For the benefit of all the DFAC menu writers out there, this post is about the sweet course that often follows a meal. You can tell because I’ve used two S’s. A desert, on the other hand, is what we are in (which certainly explains all the dust) and the word has no place on a menu unless you are trying to capture the texture of the cake. In that case, “desert cake” would be sadly appropriate.
There’s really no shortage of desserts offered at the various DFACS and, at first glance, the variety appears rather impressive. After about week 7, however, the monotony sinks in and, after 2 1/2 years some of my early favourites have lost their appeal. I do, however, still like to indulge in the sweets after most dinners. We have a pretty good arrangement here too. Both J and M2 go to the gym almost everyday and often skip dessert. M and I are already buff enough so we let J and M2 exercise for us by proxy and we eat an extra dessert for them. The world remains in perfect balance and everybody wins!
Be further cautioned that the cakes at the Cambridge and Lux are ALWAYS really, really, really dry. I don’t know if it’s the complete lack of humidity here, the choice of ingredients (powdered milk or eggs perhaps?) or what but if you choose the cake at either of these DFACS you must slather it in buckets of the always available warm custard.
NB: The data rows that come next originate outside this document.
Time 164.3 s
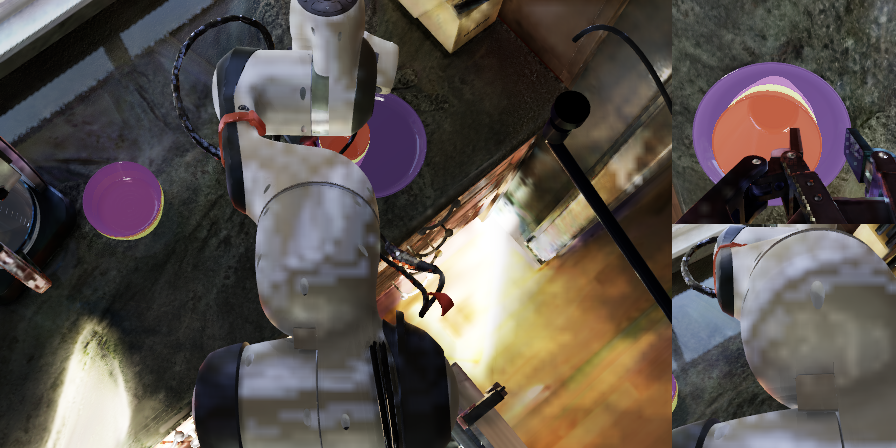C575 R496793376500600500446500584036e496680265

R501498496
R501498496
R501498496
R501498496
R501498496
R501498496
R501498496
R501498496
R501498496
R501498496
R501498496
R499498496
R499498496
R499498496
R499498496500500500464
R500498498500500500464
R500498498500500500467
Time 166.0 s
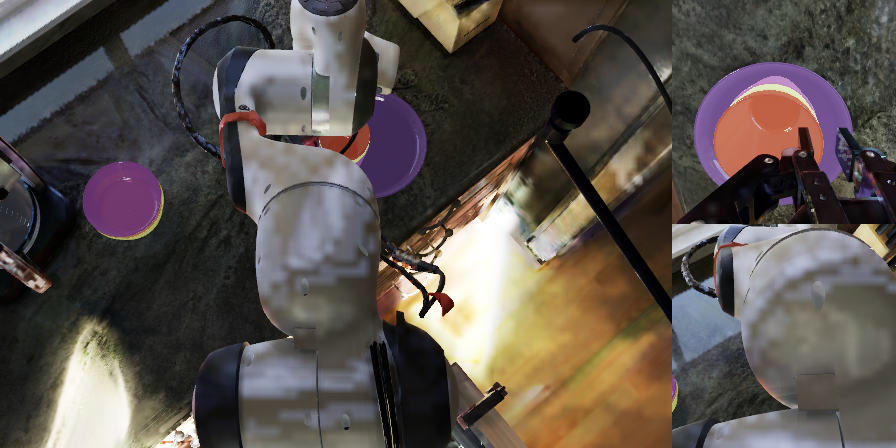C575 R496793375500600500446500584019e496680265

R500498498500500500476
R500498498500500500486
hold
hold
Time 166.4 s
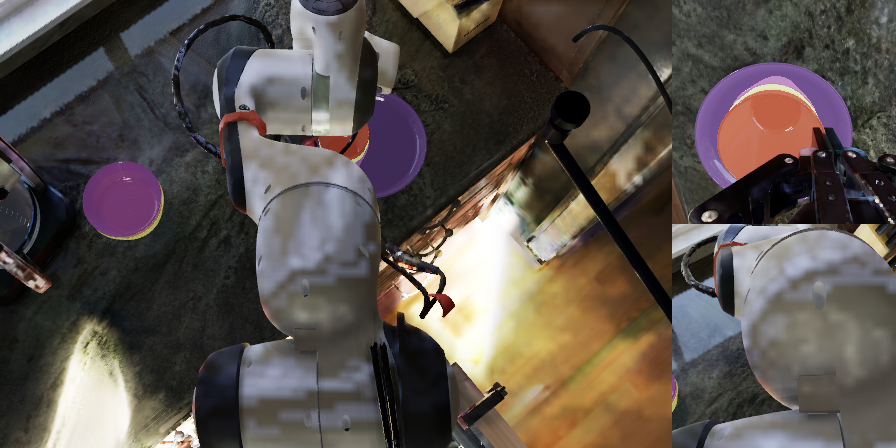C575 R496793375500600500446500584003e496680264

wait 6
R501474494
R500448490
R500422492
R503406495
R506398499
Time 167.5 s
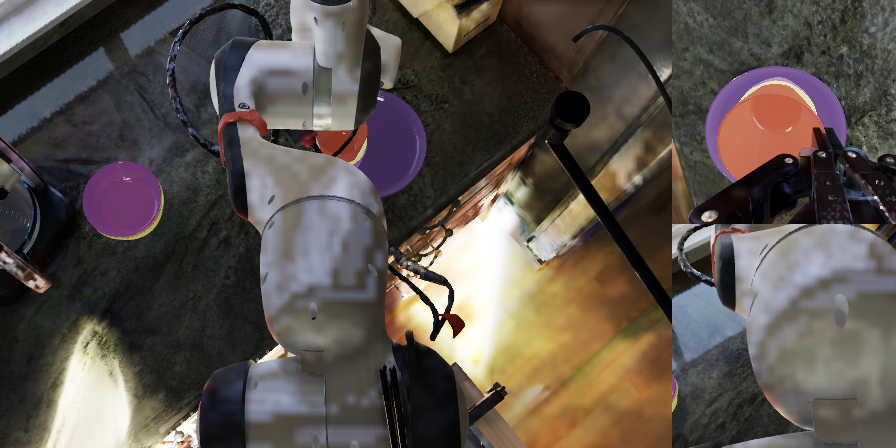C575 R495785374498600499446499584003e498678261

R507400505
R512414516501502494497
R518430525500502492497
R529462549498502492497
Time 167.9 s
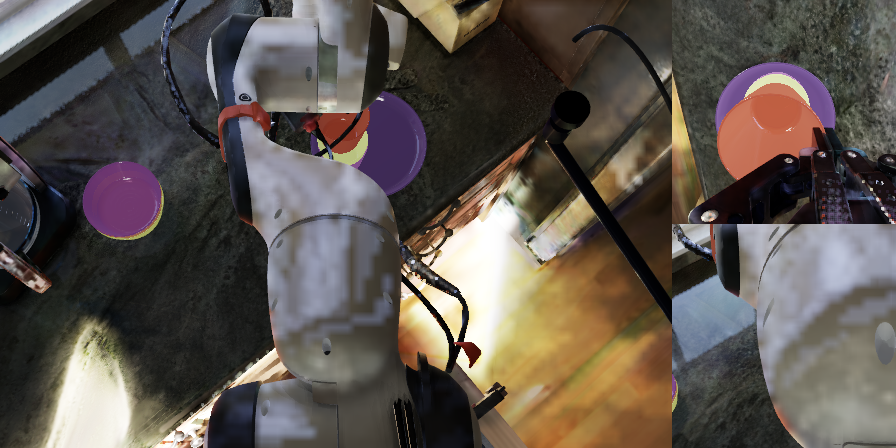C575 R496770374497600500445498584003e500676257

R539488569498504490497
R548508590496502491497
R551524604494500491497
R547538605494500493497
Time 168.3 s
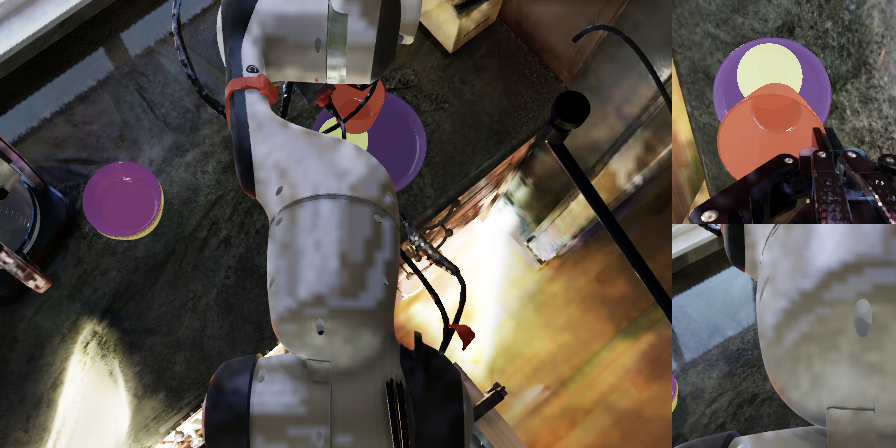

The Monti and Independence Hall somehow manage to serve very moist cakes. I’m pretty sure most of them have been in a frozen state since they left the cake factory in Kalamazoo or wherever and got thawed just prior to serving. The Lemon Drizzle cake as our loggie L calls it is particularly tasty. Oddly, L is from the UK and uses words like fortnight, stone and cheeky but doesn’t call a cake a pudding. Good for you L! We’ll get you to stop saying “ice hockey” when you mean “hockey”…someday.
As with the cakes, the mass produced, frozen factory pies run circles around the DFAC-made ones. First, and probably most importantly if you’re a stickler for rules like me, the factory pies are round. The DFAC ones are rectangular…those are goddamn fruit casseroles, not pies. Second, the DFAC fillings are always too sweet and the crusts cannot be cut with even the best plastic knife. The bottom crust should be used to build submarines. No matter how soggy it gets, it retains its herculean strength.
I’ve done a fairly in-depth study comparing these pies and my data is summarized in both pie and casserole chart form.
There were white blobs of something that both M and I took to be meringue on top of it. But it wasn’t. As far as we were able to determine, it was straight lard (i.e. rendered fat) that may have had a smidgen of butter blended into it. I am not making this up. As you can guess, we both muttered “what the fuck?” when we tasted it. So my question to the fruity casserole guy at the Lux is, of course, “What the fuck?” Note: The stuff on the side is vanilla pudding and it wasn’t too bad…at least it wasn’t made out of rendered fat (as far as we could tell).
The best pie around is the factory made apple pie. Unfortunately, one rarely finds this on offer. The best bets for getting decent pie are the Monti and IH. There is often pecan, sometimes sweet potato and always, always, always the ubiquitous cherry. I would suggest to the DFACs that if you consistently find that the only pie you have left is the cherry, perhaps it is not your most popular option.
Being in a war-torn desert, one has to expect the DFACS to be careful about wasting food. They do a pretty good job turning yesterday’s meals into todays desserts but what they are lacking is consistency.
The rice pudding they make with the leftover rice is usually pretty good. Sometimes they add raisins or almonds…both good choices. But they really have to try and always remember to add the sugar. Unsweetened rice pudding is really just gooey, overcooked rice. And, while I appreciate inventiveness, trying to re-purpose the leftover chocolate custard by adding it to the rice pudding, while admirable, is really ill-advised. Chocolate rice pudding is just kinda nasty. Stop it.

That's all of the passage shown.